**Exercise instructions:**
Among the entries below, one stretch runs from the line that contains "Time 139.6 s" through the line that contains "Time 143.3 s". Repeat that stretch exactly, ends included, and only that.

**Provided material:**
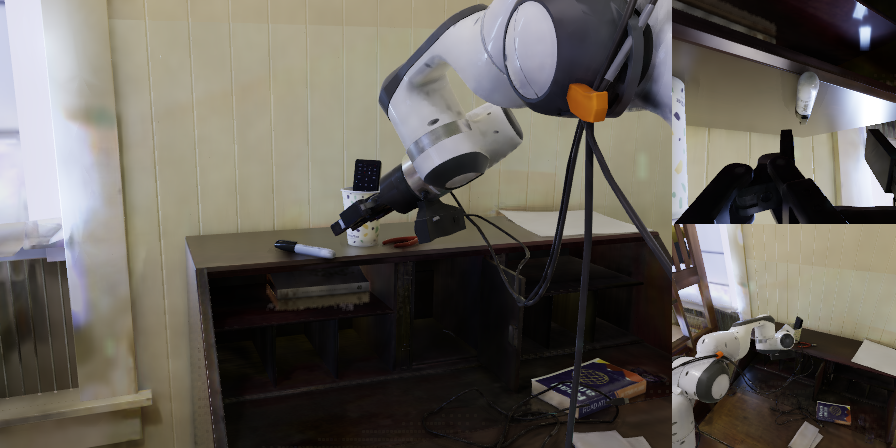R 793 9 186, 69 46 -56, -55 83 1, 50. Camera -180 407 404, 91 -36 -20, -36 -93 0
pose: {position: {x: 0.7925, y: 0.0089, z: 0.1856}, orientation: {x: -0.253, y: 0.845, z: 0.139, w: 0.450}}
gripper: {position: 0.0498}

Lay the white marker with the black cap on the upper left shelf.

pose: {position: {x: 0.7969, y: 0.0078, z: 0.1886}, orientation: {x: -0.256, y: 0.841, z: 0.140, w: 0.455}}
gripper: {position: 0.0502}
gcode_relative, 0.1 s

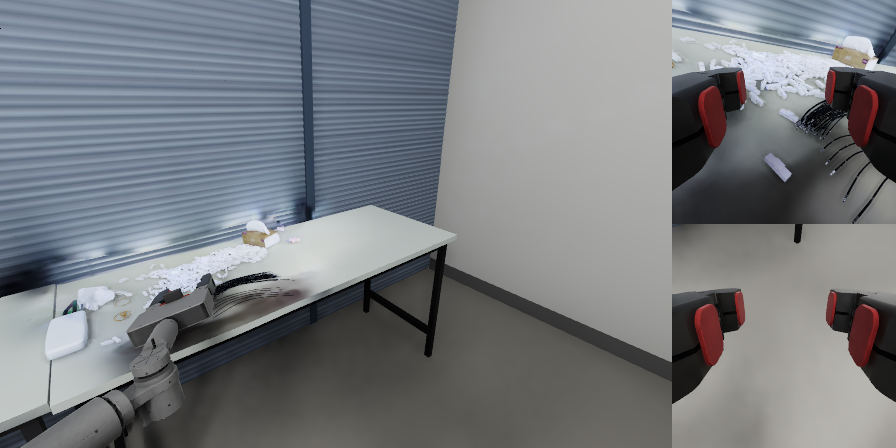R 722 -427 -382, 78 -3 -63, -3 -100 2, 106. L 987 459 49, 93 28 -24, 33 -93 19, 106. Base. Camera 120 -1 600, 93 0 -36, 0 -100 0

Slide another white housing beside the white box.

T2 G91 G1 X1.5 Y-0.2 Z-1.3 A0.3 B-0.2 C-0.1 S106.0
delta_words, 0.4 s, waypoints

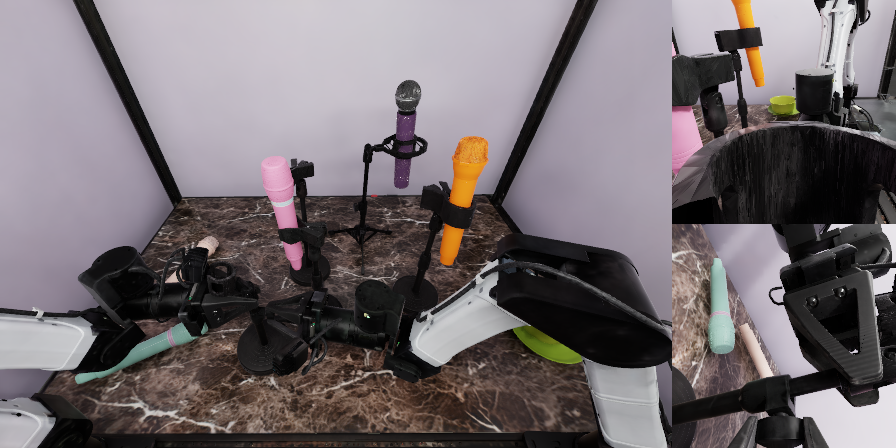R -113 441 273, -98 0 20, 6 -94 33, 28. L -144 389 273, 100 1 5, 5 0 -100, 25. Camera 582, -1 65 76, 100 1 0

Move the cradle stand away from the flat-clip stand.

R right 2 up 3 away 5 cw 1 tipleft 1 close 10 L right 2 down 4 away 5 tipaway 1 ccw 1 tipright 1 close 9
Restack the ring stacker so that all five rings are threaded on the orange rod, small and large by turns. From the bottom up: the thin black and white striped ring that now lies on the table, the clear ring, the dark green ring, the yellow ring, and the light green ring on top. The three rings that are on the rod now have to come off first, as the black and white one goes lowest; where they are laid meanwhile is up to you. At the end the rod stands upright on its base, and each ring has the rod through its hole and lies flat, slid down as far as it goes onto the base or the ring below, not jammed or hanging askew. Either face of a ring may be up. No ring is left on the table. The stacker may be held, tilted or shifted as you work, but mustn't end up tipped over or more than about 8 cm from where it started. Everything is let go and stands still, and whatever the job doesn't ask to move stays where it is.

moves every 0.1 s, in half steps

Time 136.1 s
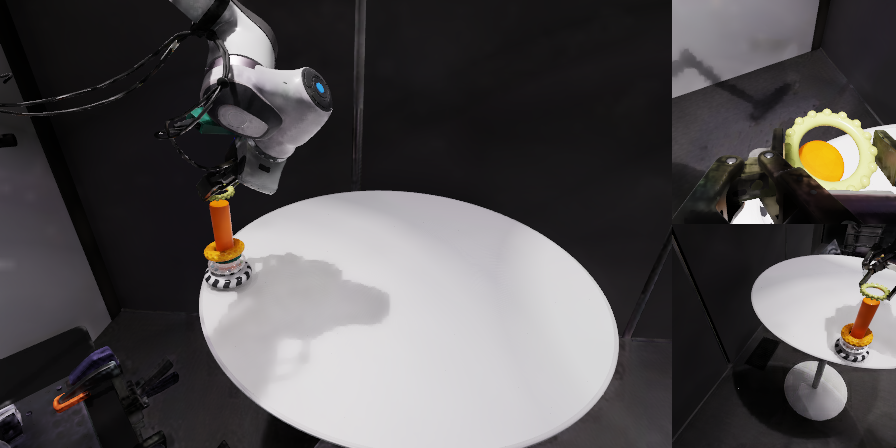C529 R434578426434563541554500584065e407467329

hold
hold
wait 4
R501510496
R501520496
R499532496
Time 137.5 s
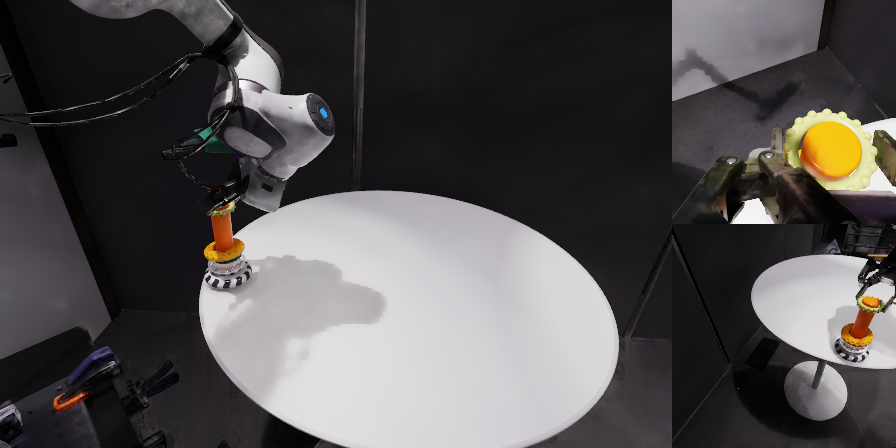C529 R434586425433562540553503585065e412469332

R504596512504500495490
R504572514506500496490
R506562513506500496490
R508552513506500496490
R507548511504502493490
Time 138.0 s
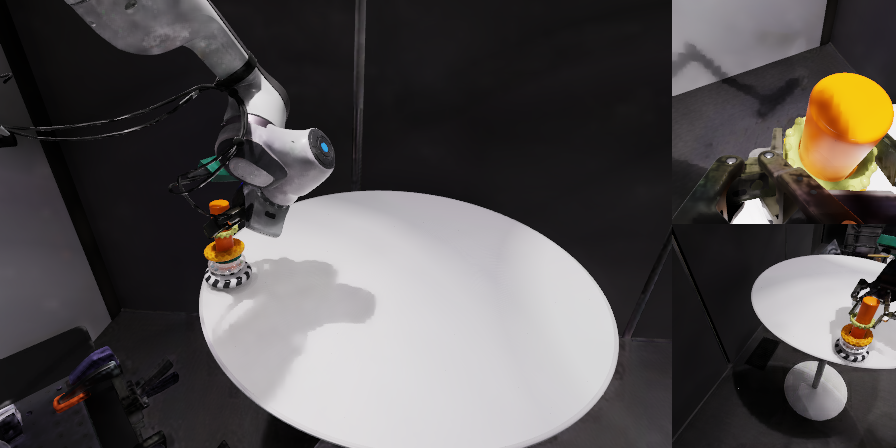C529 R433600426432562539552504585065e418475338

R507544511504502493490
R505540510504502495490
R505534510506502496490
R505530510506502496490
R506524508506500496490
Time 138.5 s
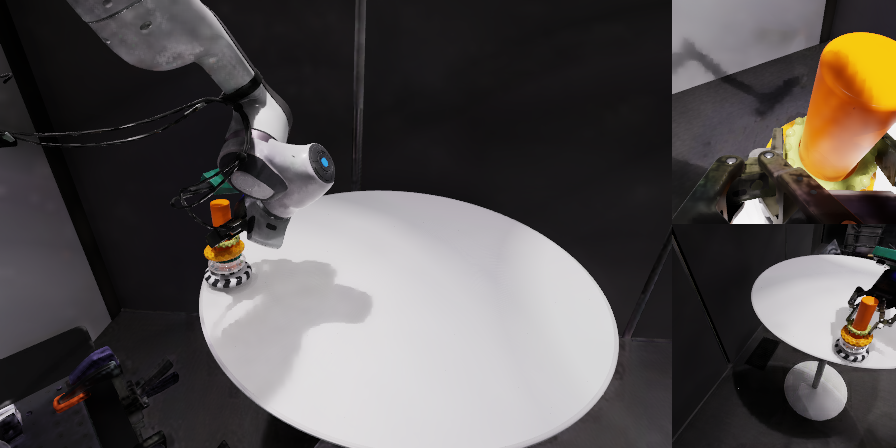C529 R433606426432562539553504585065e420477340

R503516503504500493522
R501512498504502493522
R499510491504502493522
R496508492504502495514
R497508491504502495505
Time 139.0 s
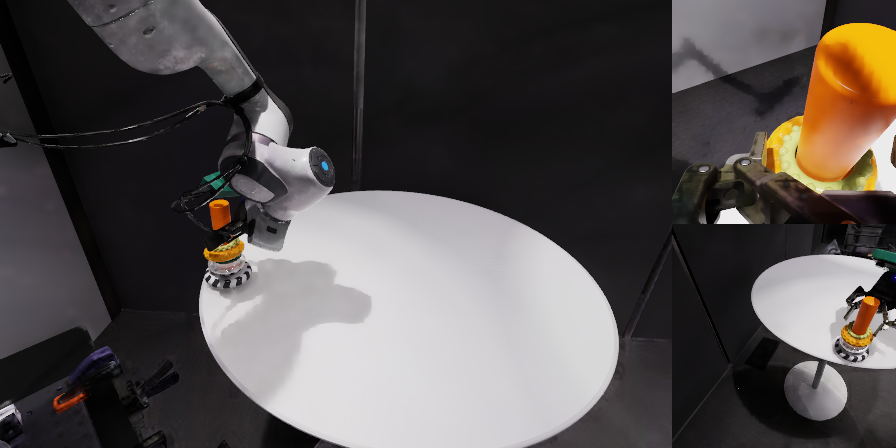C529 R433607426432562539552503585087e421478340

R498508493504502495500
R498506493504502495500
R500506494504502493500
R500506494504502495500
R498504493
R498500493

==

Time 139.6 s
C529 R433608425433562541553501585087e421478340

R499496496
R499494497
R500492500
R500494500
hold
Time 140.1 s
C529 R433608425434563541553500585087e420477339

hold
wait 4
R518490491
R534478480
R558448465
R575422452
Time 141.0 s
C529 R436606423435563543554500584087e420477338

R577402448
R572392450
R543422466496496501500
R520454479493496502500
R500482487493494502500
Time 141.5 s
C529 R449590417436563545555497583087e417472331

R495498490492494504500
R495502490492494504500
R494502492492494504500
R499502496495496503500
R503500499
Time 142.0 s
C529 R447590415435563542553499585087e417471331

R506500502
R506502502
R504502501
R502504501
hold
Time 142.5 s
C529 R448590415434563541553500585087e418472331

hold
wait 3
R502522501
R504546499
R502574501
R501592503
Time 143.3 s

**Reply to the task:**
Time 139.6 s
C529 R433608425433562541553501585087e421478340

R499496496
R499494497
R500492500
R500494500
hold
Time 140.1 s
C529 R433608425434563541553500585087e420477339

hold
wait 4
R518490491
R534478480
R558448465
R575422452
Time 141.0 s
C529 R436606423435563543554500584087e420477338

R577402448
R572392450
R543422466496496501500
R520454479493496502500
R500482487493494502500
Time 141.5 s
C529 R449590417436563545555497583087e417472331

R495498490492494504500
R495502490492494504500
R494502492492494504500
R499502496495496503500
R503500499
Time 142.0 s
C529 R447590415435563542553499585087e417471331

R506500502
R506502502
R504502501
R502504501
hold
Time 142.5 s
C529 R448590415434563541553500585087e418472331

hold
wait 3
R502522501
R504546499
R502574501
R501592503
Time 143.3 s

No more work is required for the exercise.